We started to think imperially in the 1890s and to act imperially after WWII. Almost all the "threats"
since 1945 have been ginned up in ideological dress or through hysterical fear-mongering by our national
security establishment. We've been advised of nonexistent "gaps" with respect to our alleged enemies'
abilities or told that the fall of a friendly regime (read "compliant and bribable" regime, usually
corrupt and locally detested) somewhere 10,000 miles away will have dire consequences. (I remember
the days when a communist take-over of Laos was touted as a major security threat to the US and the
Western World - does anyone even mention that country's name today, much less its political system
and its key role in world? The notion was fanciful from the beginning, as was the "domino theory"
of which it was a part. Every potential domino that was about to fall was really just one more indigestible
client state that became a drain on the resources of Moscow and Beijing, presumably our real enemies
at the time. And we also willfully ignored the fact that communist movements in third-world countries
were the vehicle of nationalism, leading to tragic-farcical experiments that failed and to splits
within the so-called "monolithic" communist block. Our intelligence on these matters was so bad that
we even missed the signs of the Russian-Chinese break-up.)

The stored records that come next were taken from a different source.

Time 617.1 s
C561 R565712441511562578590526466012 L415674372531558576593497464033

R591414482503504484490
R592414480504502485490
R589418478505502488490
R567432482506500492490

Another simple truth is that in spite of our bloated and gargantuan military establishment (the
maintenance of which does have dire implications for our economy), we do not have the capacity to
succeed in our numerous foreign misadventures -- we are, from our bi-partisan political leadership
right down to the military battalion or company operational level, ineffective and incompetent (this
incompetence, which allows military-political theories and theorists to constantly "fail upward"
is the big elephant in the room that is a taboo subject in American political life). Illustrative
of this, Bacevitch points to media complicity and public acceptance of instantly fabricated "larger
than life figures" such as Generals Petraeus and McChyrstal whose pronouncements about "the way forward"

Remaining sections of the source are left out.